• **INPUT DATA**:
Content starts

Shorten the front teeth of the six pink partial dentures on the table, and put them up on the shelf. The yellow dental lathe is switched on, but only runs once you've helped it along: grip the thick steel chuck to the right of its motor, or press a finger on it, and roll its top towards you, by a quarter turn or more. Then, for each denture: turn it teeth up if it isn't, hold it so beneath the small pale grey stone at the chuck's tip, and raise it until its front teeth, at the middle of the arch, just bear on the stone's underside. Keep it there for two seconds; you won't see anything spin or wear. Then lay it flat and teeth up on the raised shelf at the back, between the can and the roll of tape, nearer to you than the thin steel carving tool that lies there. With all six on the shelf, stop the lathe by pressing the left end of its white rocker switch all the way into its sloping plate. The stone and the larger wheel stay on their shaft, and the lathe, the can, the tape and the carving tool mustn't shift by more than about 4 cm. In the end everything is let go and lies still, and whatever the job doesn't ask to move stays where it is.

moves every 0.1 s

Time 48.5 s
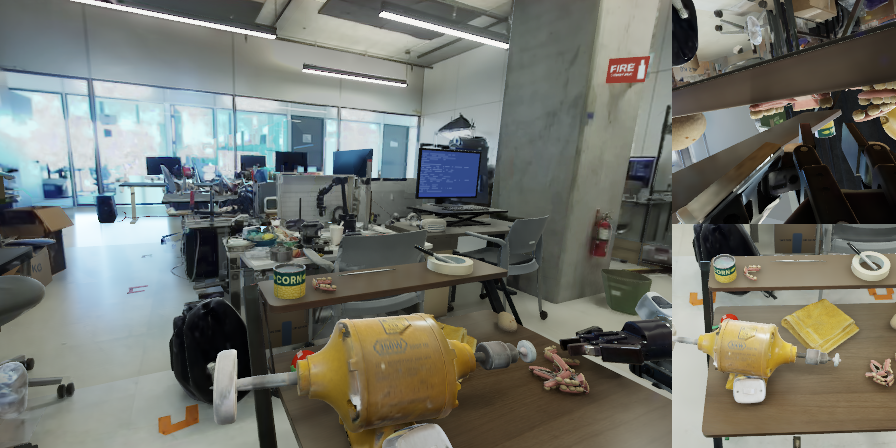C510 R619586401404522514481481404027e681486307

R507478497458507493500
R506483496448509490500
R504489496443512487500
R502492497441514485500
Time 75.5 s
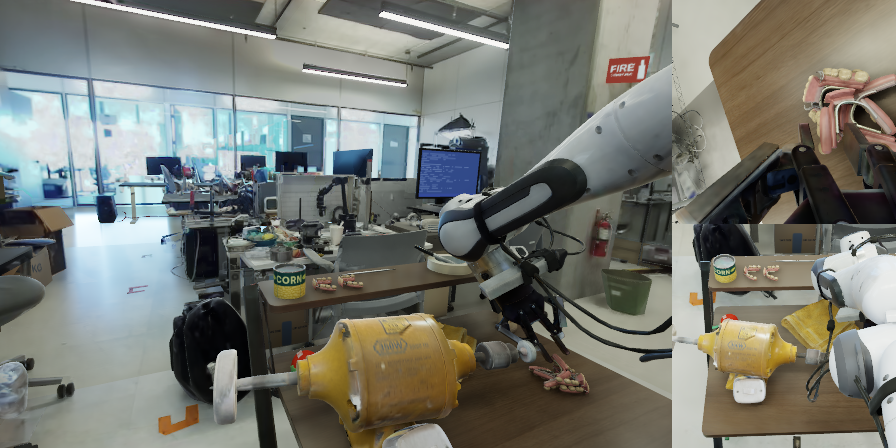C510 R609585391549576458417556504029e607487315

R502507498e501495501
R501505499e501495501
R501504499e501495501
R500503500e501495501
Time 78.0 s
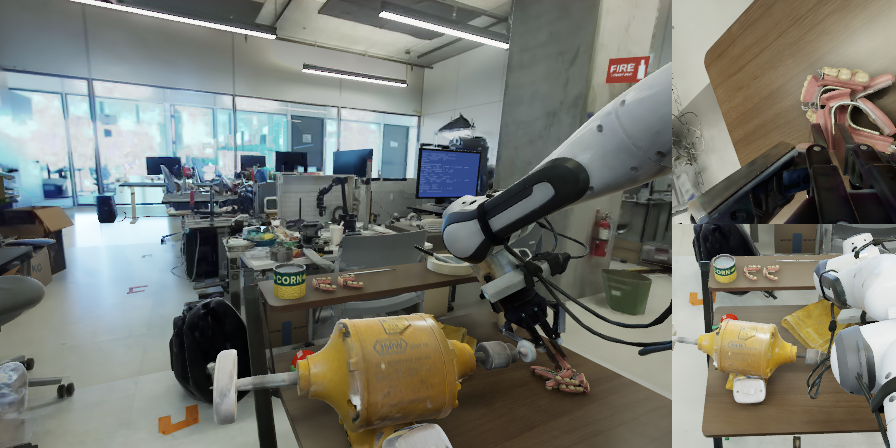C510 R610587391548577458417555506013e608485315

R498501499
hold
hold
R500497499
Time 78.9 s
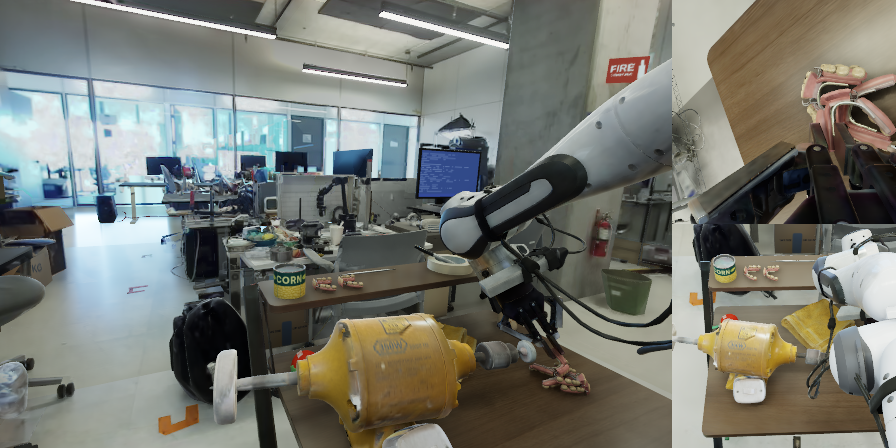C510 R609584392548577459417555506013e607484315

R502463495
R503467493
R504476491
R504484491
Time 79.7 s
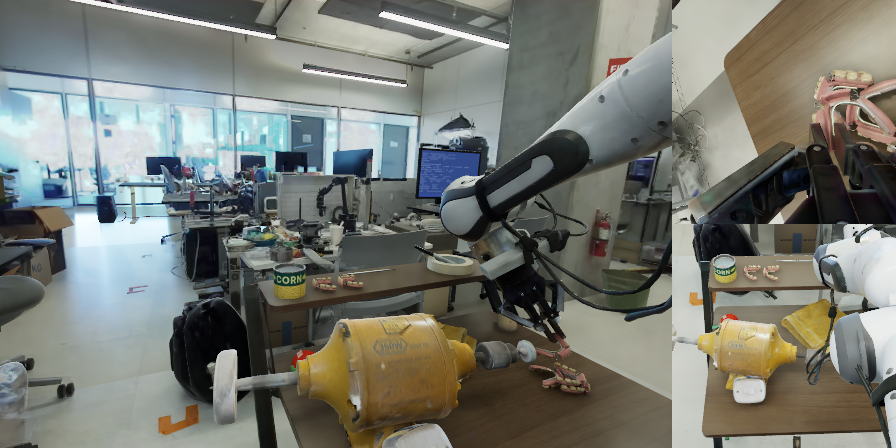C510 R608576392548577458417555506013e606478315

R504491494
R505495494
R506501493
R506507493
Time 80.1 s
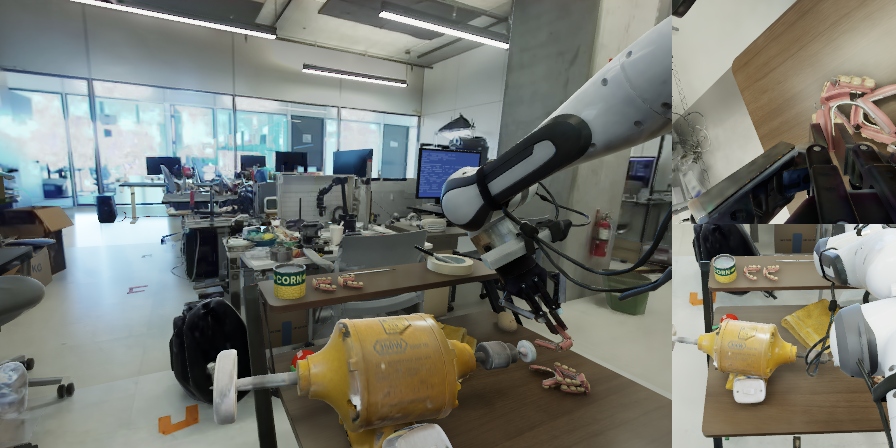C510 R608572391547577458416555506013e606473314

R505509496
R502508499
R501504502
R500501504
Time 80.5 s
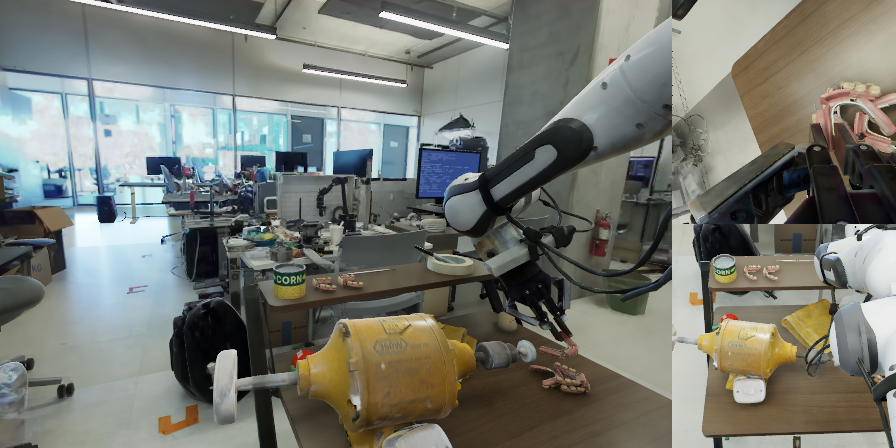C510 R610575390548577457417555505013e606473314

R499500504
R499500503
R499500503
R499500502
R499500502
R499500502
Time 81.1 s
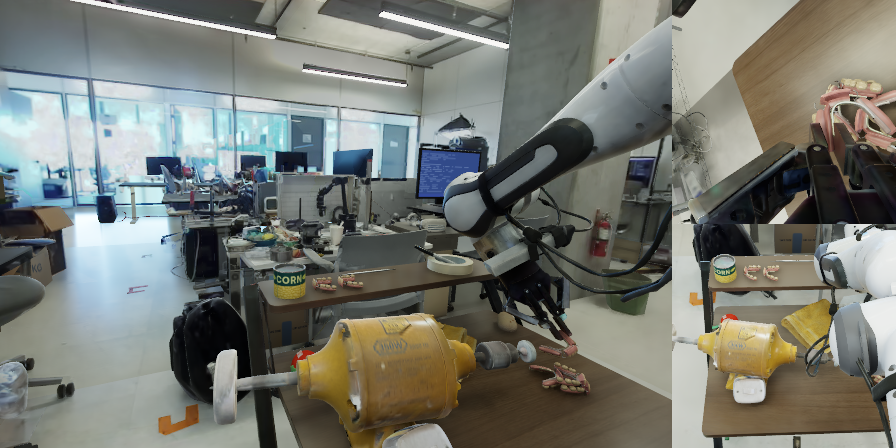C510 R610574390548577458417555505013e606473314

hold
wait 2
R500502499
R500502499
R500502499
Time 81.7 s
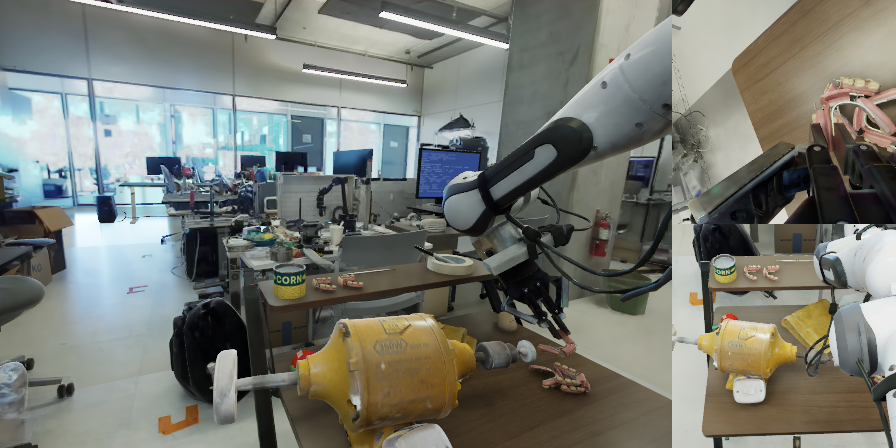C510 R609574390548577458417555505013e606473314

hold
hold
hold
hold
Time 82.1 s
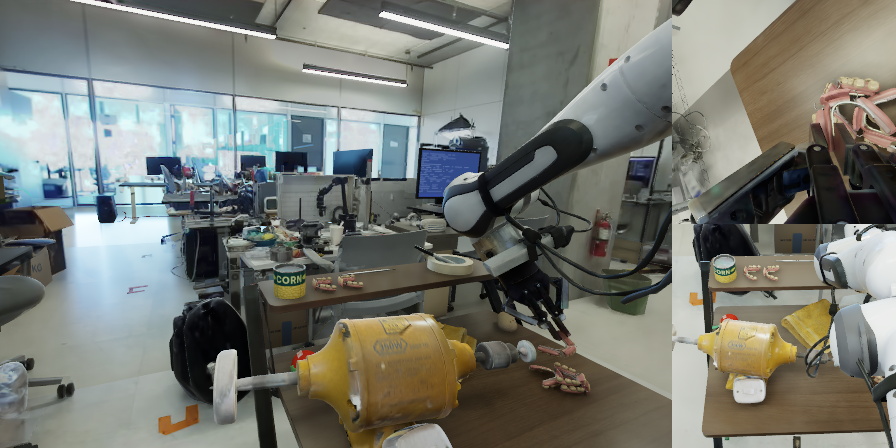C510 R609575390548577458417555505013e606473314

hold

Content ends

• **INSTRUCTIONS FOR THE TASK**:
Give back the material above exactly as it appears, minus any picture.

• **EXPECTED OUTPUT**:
Shorten the front teeth of the six pink partial dentures on the table, and put them up on the shelf. The yellow dental lathe is switched on, but only runs once you've helped it along: grip the thick steel chuck to the right of its motor, or press a finger on it, and roll its top towards you, by a quarter turn or more. Then, for each denture: turn it teeth up if it isn't, hold it so beneath the small pale grey stone at the chuck's tip, and raise it until its front teeth, at the middle of the arch, just bear on the stone's underside. Keep it there for two seconds; you won't see anything spin or wear. Then lay it flat and teeth up on the raised shelf at the back, between the can and the roll of tape, nearer to you than the thin steel carving tool that lies there. With all six on the shelf, stop the lathe by pressing the left end of its white rocker switch all the way into its sloping plate. The stone and the larger wheel stay on their shaft, and the lathe, the can, the tape and the carving tool mustn't shift by more than about 4 cm. In the end everything is let go and lies still, and whatever the job doesn't ask to move stays where it is.

moves every 0.1 s

Time 48.5 s
C510 R619586401404522514481481404027e681486307

R507478497458507493500
R506483496448509490500
R504489496443512487500
R502492497441514485500
Time 75.5 s
C510 R609585391549576458417556504029e607487315

R502507498e501495501
R501505499e501495501
R501504499e501495501
R500503500e501495501
Time 78.0 s
C510 R610587391548577458417555506013e608485315

R498501499
hold
hold
R500497499
Time 78.9 s
C510 R609584392548577459417555506013e607484315

R502463495
R503467493
R504476491
R504484491
Time 79.7 s
C510 R608576392548577458417555506013e606478315

R504491494
R505495494
R506501493
R506507493
Time 80.1 s
C510 R608572391547577458416555506013e606473314

R505509496
R502508499
R501504502
R500501504
Time 80.5 s
C510 R610575390548577457417555505013e606473314

R499500504
R499500503
R499500503
R499500502
R499500502
R499500502
Time 81.1 s
C510 R610574390548577458417555505013e606473314

hold
wait 2
R500502499
R500502499
R500502499
Time 81.7 s
C510 R609574390548577458417555505013e606473314

hold
hold
hold
hold
Time 82.1 s
C510 R609575390548577458417555505013e606473314

hold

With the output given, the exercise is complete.